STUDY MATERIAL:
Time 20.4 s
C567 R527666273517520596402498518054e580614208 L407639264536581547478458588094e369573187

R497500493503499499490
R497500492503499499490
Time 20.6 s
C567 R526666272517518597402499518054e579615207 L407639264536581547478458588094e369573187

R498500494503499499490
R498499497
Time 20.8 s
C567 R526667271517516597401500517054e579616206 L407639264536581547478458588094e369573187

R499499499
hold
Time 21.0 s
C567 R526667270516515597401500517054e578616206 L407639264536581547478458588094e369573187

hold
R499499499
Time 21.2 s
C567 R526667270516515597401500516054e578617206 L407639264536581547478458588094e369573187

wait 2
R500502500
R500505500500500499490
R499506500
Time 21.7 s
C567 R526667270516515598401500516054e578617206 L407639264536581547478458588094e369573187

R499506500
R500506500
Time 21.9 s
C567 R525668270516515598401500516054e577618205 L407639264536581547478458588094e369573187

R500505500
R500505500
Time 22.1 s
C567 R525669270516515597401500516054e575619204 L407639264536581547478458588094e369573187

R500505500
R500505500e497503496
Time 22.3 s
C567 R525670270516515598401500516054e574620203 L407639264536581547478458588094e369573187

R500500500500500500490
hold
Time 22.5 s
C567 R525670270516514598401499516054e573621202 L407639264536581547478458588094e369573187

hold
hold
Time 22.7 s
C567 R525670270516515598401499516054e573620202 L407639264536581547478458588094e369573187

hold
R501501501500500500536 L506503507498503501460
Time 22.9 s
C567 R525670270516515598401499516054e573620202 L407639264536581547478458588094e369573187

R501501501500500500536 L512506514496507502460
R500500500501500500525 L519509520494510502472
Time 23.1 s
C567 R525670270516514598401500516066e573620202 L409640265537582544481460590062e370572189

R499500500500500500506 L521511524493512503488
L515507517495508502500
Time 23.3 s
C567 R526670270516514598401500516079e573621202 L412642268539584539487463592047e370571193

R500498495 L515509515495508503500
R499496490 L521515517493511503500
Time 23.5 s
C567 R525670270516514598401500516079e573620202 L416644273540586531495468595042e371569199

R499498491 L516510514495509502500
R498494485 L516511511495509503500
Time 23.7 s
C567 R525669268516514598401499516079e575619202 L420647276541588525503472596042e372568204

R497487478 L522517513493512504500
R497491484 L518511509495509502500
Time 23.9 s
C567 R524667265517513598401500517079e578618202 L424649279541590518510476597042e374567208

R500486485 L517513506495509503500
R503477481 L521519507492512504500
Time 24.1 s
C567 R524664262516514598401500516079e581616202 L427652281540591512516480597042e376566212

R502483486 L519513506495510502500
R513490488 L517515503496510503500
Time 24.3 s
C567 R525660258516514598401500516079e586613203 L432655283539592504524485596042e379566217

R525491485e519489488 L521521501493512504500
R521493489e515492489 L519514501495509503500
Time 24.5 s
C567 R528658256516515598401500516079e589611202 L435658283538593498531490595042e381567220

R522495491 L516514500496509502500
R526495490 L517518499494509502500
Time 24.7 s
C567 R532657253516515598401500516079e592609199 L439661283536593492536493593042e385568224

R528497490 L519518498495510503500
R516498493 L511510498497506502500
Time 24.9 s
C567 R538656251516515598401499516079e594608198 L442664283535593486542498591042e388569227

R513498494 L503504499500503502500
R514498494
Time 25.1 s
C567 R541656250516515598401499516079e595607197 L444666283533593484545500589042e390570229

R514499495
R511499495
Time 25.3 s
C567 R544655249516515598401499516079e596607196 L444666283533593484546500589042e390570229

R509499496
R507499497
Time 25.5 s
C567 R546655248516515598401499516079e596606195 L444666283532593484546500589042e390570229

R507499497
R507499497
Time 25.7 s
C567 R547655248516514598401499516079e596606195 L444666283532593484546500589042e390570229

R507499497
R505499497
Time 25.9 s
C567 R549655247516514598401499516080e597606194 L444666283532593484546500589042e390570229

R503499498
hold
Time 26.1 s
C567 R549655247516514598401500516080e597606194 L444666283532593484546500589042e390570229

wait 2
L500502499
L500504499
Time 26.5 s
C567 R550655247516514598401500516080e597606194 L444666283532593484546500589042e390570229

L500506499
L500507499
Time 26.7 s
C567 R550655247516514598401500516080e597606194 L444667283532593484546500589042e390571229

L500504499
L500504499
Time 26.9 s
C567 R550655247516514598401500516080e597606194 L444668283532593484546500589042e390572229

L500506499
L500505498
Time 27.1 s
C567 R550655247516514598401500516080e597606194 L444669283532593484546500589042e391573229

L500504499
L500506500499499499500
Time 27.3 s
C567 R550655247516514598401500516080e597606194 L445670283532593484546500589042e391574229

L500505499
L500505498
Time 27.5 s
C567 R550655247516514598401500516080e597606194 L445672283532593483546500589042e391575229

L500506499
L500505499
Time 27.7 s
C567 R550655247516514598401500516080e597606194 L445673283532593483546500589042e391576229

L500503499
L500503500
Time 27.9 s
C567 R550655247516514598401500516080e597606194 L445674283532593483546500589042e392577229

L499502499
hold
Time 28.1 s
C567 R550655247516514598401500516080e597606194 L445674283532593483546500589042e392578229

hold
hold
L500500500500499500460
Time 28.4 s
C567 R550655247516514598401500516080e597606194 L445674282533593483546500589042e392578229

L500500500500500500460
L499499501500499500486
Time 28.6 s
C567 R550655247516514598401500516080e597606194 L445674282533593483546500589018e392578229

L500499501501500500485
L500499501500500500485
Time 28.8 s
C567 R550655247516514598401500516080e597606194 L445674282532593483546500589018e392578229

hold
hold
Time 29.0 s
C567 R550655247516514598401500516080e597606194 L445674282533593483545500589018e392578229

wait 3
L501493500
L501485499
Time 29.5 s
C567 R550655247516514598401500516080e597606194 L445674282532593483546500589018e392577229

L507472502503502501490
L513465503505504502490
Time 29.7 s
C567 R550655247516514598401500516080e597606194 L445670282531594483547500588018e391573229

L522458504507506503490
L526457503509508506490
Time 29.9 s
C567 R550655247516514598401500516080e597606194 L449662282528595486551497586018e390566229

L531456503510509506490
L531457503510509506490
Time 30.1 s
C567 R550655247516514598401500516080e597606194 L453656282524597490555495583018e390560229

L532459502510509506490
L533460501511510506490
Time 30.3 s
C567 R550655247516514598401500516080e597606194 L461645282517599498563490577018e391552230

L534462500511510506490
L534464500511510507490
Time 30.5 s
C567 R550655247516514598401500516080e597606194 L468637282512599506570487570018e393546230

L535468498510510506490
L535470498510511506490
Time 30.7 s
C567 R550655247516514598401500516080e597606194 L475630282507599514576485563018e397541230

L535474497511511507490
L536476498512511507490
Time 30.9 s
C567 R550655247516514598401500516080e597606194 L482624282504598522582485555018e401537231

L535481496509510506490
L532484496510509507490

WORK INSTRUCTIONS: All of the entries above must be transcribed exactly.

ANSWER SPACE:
Time 20.4 s
C567 R527666273517520596402498518054e580614208 L407639264536581547478458588094e369573187

R497500493503499499490
R497500492503499499490
Time 20.6 s
C567 R526666272517518597402499518054e579615207 L407639264536581547478458588094e369573187

R498500494503499499490
R498499497
Time 20.8 s
C567 R526667271517516597401500517054e579616206 L407639264536581547478458588094e369573187

R499499499
hold
Time 21.0 s
C567 R526667270516515597401500517054e578616206 L407639264536581547478458588094e369573187

hold
R499499499
Time 21.2 s
C567 R526667270516515597401500516054e578617206 L407639264536581547478458588094e369573187

wait 2
R500502500
R500505500500500499490
R499506500
Time 21.7 s
C567 R526667270516515598401500516054e578617206 L407639264536581547478458588094e369573187

R499506500
R500506500
Time 21.9 s
C567 R525668270516515598401500516054e577618205 L407639264536581547478458588094e369573187

R500505500
R500505500
Time 22.1 s
C567 R525669270516515597401500516054e575619204 L407639264536581547478458588094e369573187

R500505500
R500505500e497503496
Time 22.3 s
C567 R525670270516515598401500516054e574620203 L407639264536581547478458588094e369573187

R500500500500500500490
hold
Time 22.5 s
C567 R525670270516514598401499516054e573621202 L407639264536581547478458588094e369573187

hold
hold
Time 22.7 s
C567 R525670270516515598401499516054e573620202 L407639264536581547478458588094e369573187

hold
R501501501500500500536 L506503507498503501460
Time 22.9 s
C567 R525670270516515598401499516054e573620202 L407639264536581547478458588094e369573187

R501501501500500500536 L512506514496507502460
R500500500501500500525 L519509520494510502472
Time 23.1 s
C567 R525670270516514598401500516066e573620202 L409640265537582544481460590062e370572189

R499500500500500500506 L521511524493512503488
L515507517495508502500
Time 23.3 s
C567 R526670270516514598401500516079e573621202 L412642268539584539487463592047e370571193

R500498495 L515509515495508503500
R499496490 L521515517493511503500
Time 23.5 s
C567 R525670270516514598401500516079e573620202 L416644273540586531495468595042e371569199

R499498491 L516510514495509502500
R498494485 L516511511495509503500
Time 23.7 s
C567 R525669268516514598401499516079e575619202 L420647276541588525503472596042e372568204

R497487478 L522517513493512504500
R497491484 L518511509495509502500
Time 23.9 s
C567 R524667265517513598401500517079e578618202 L424649279541590518510476597042e374567208

R500486485 L517513506495509503500
R503477481 L521519507492512504500
Time 24.1 s
C567 R524664262516514598401500516079e581616202 L427652281540591512516480597042e376566212

R502483486 L519513506495510502500
R513490488 L517515503496510503500
Time 24.3 s
C567 R525660258516514598401500516079e586613203 L432655283539592504524485596042e379566217

R525491485e519489488 L521521501493512504500
R521493489e515492489 L519514501495509503500
Time 24.5 s
C567 R528658256516515598401500516079e589611202 L435658283538593498531490595042e381567220

R522495491 L516514500496509502500
R526495490 L517518499494509502500
Time 24.7 s
C567 R532657253516515598401500516079e592609199 L439661283536593492536493593042e385568224

R528497490 L519518498495510503500
R516498493 L511510498497506502500
Time 24.9 s
C567 R538656251516515598401499516079e594608198 L442664283535593486542498591042e388569227

R513498494 L503504499500503502500
R514498494
Time 25.1 s
C567 R541656250516515598401499516079e595607197 L444666283533593484545500589042e390570229

R514499495
R511499495
Time 25.3 s
C567 R544655249516515598401499516079e596607196 L444666283533593484546500589042e390570229

R509499496
R507499497
Time 25.5 s
C567 R546655248516515598401499516079e596606195 L444666283532593484546500589042e390570229

R507499497
R507499497
Time 25.7 s
C567 R547655248516514598401499516079e596606195 L444666283532593484546500589042e390570229

R507499497
R505499497
Time 25.9 s
C567 R549655247516514598401499516080e597606194 L444666283532593484546500589042e390570229

R503499498
hold
Time 26.1 s
C567 R549655247516514598401500516080e597606194 L444666283532593484546500589042e390570229

wait 2
L500502499
L500504499
Time 26.5 s
C567 R550655247516514598401500516080e597606194 L444666283532593484546500589042e390570229

L500506499
L500507499
Time 26.7 s
C567 R550655247516514598401500516080e597606194 L444667283532593484546500589042e390571229

L500504499
L500504499
Time 26.9 s
C567 R550655247516514598401500516080e597606194 L444668283532593484546500589042e390572229

L500506499
L500505498
Time 27.1 s
C567 R550655247516514598401500516080e597606194 L444669283532593484546500589042e391573229

L500504499
L500506500499499499500
Time 27.3 s
C567 R550655247516514598401500516080e597606194 L445670283532593484546500589042e391574229

L500505499
L500505498
Time 27.5 s
C567 R550655247516514598401500516080e597606194 L445672283532593483546500589042e391575229

L500506499
L500505499
Time 27.7 s
C567 R550655247516514598401500516080e597606194 L445673283532593483546500589042e391576229

L500503499
L500503500
Time 27.9 s
C567 R550655247516514598401500516080e597606194 L445674283532593483546500589042e392577229

L499502499
hold
Time 28.1 s
C567 R550655247516514598401500516080e597606194 L445674283532593483546500589042e392578229

hold
hold
L500500500500499500460
Time 28.4 s
C567 R550655247516514598401500516080e597606194 L445674282533593483546500589042e392578229

L500500500500500500460
L499499501500499500486
Time 28.6 s
C567 R550655247516514598401500516080e597606194 L445674282533593483546500589018e392578229

L500499501501500500485
L500499501500500500485
Time 28.8 s
C567 R550655247516514598401500516080e597606194 L445674282532593483546500589018e392578229

hold
hold
Time 29.0 s
C567 R550655247516514598401500516080e597606194 L445674282533593483545500589018e392578229

wait 3
L501493500
L501485499
Time 29.5 s
C567 R550655247516514598401500516080e597606194 L445674282532593483546500589018e392577229

L507472502503502501490
L513465503505504502490
Time 29.7 s
C567 R550655247516514598401500516080e597606194 L445670282531594483547500588018e391573229

L522458504507506503490
L526457503509508506490
Time 29.9 s
C567 R550655247516514598401500516080e597606194 L449662282528595486551497586018e390566229

L531456503510509506490
L531457503510509506490
Time 30.1 s
C567 R550655247516514598401500516080e597606194 L453656282524597490555495583018e390560229

L532459502510509506490
L533460501511510506490
Time 30.3 s
C567 R550655247516514598401500516080e597606194 L461645282517599498563490577018e391552230

L534462500511510506490
L534464500511510507490
Time 30.5 s
C567 R550655247516514598401500516080e597606194 L468637282512599506570487570018e393546230

L535468498510510506490
L535470498510511506490
Time 30.7 s
C567 R550655247516514598401500516080e597606194 L475630282507599514576485563018e397541230

L535474497511511507490
L536476498512511507490
Time 30.9 s
C567 R550655247516514598401500516080e597606194 L482624282504598522582485555018e401537231

L535481496509510506490
L532484496510509507490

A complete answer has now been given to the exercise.